Dear friends of liberty,

Texas was born one hundred seventy-seven years ago today.

It was not an easy birth. The Texians, encompassing both the Mexicans with deep roots in the land and the Anglo-American settlers invited to colonize the vast country, had worked hard to sustain their ties with Mexico. They sent emissaries and petitions -- they begged for recognition of their rights -- and the majority among them counseled peace among themselves, even to the utmost extremity. But when it became clear that the tyrant in Mexico City, General Antonio López de Santa Anna, was intent upon destroying Mexican federalism and replacing it with a quasi-military dictatorship, they knew that the time had come to fight.

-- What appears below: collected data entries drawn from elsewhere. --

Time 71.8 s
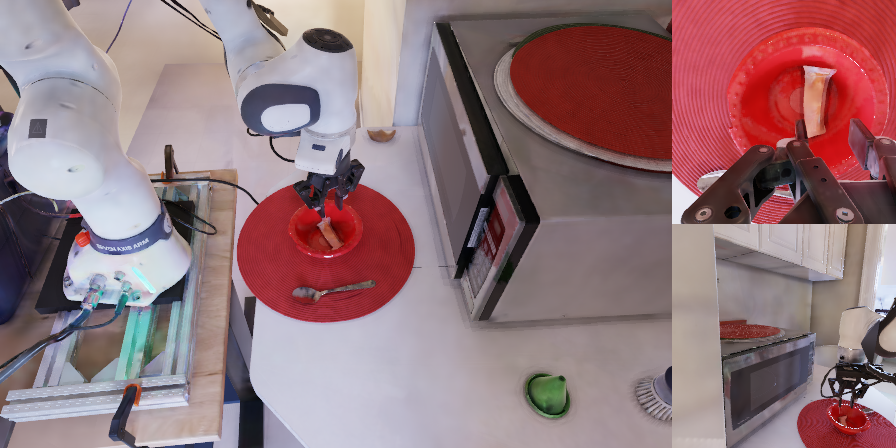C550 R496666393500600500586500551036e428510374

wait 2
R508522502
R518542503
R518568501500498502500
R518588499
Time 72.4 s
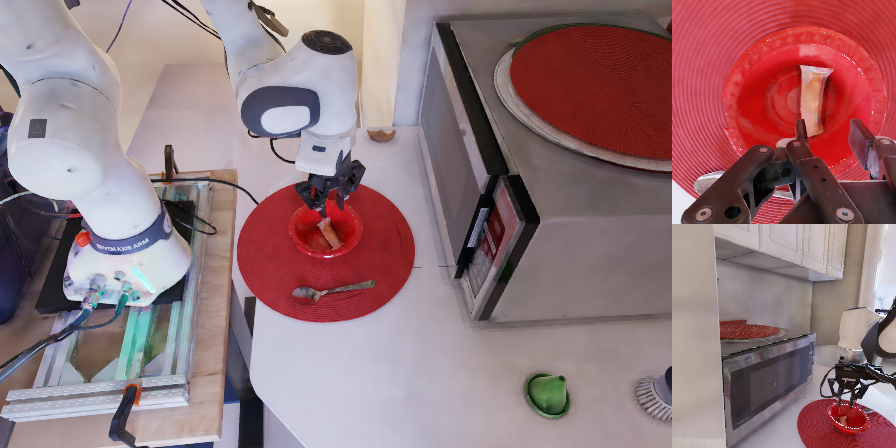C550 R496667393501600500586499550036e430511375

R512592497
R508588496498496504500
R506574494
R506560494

So they fought. And in the epic fall of 1835, they swept away the instruments of power and oppression, expelling the Mexican garrisons, seizing the fortifications and armories, and restoring, for a brief moment, the liberties they had expected to enjoy when invited to build their homes and seek their fortunes in Texas. What began with a bold invitation to "Come and Take It" in Gonzales ended the year with San Antonio de Bexar in Texian hands, and an army forming to take the revolution southward to Matamoros -- and perhaps beyond.

But this fight for liberty was not yet a fight for independence. Over the Presidio at Goliad, the Texians flew a flag with the red-white-green of Mexico, and the year "1824" emblazoned upon it -- the year of the federalist Mexican constitution that Santa Anna overthrew. Like the American revolutionaries of 1775, the Texians of 1835 fought to restore their rights, not to secede -- and like their predecessors, they would soon find themselves forced into a cause more grand and consequential than any they had envisioned.

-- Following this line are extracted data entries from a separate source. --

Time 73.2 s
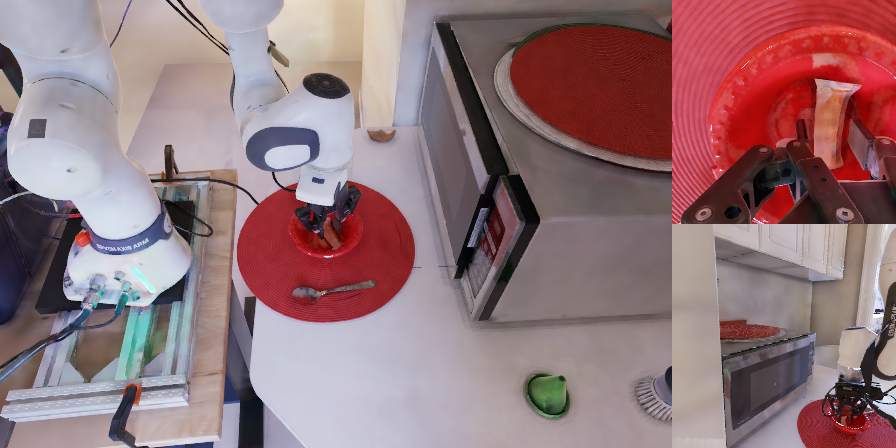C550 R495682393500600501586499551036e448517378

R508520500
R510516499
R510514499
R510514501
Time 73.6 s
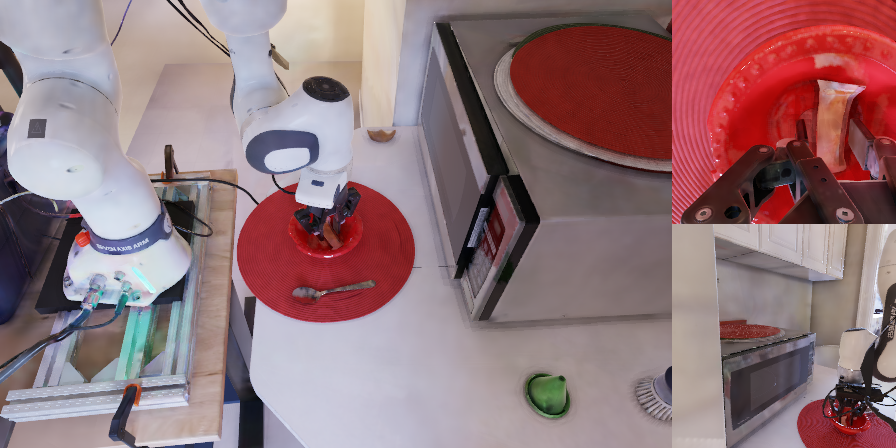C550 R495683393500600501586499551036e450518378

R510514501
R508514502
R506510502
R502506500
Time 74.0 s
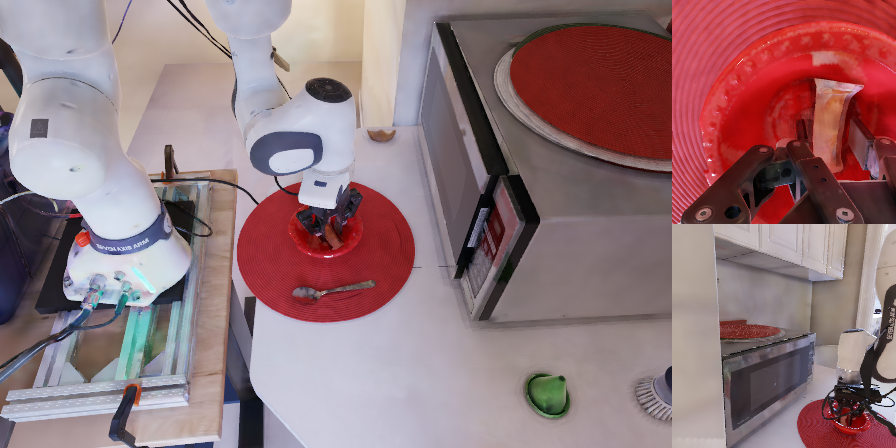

The arrival of Santa Anna's army changed everything. The despot had first set foot in Texas nearly a quarter-century before, where as a Spanish officer he helped crush a filibustering expedition at the 1813 Battle of Medina. The brutal suppression of that early revolt taught the tyrant his method: lay waste, terrorize, and kill all who resisted. This was the technique he brought to Texas when he crossed the Rio Grande with his solders on February 16th, 1836. One week later he laid siege to the Alamo, and sent a grim message to its defenders: surrender or die.

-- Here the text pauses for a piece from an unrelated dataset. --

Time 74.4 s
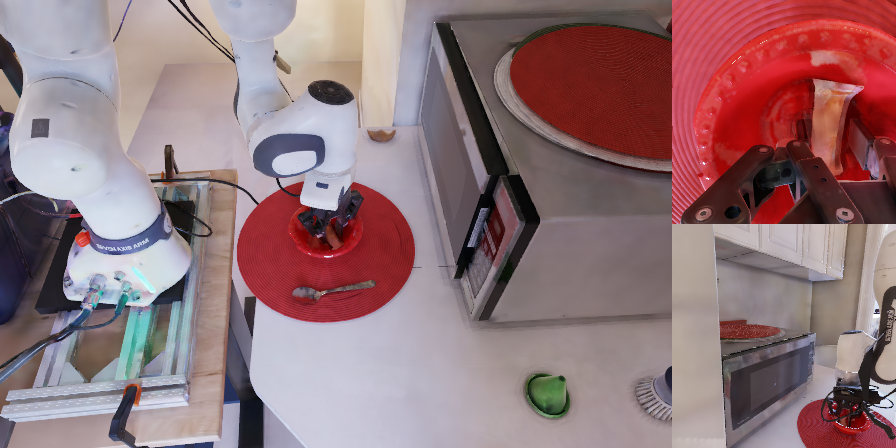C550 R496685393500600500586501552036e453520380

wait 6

William Barret Travis answered with a cannon shot: "Victory or Death."

As the doomed garrison at the Alamo held against repeated assaults, bombardments, and harassments, the Mexican armies fanned out across Texas. The Texians, having won everything in 1835, now lost everything in 1836. They lost at San Patricio. They lost at Agua Dulce. And as February ground on into March, it was increasingly apparent that they would lose at the Alamo too -- and after that, who knew what fate held in store? The Mexicans commanded thousands -- and the Texians commanded hundreds. The flame of liberty in Texas flickered badly.

This was the dark scenario that confronted the Texians gathered at Washington-on-the-Brazos on March 1st, 1836, sent to the Convention to decide what to do. Would their revolution falter? Would Texas surrender? Would they attempt to negotiate? Would the cause of the Lone Star be extinguished in the face of superior force?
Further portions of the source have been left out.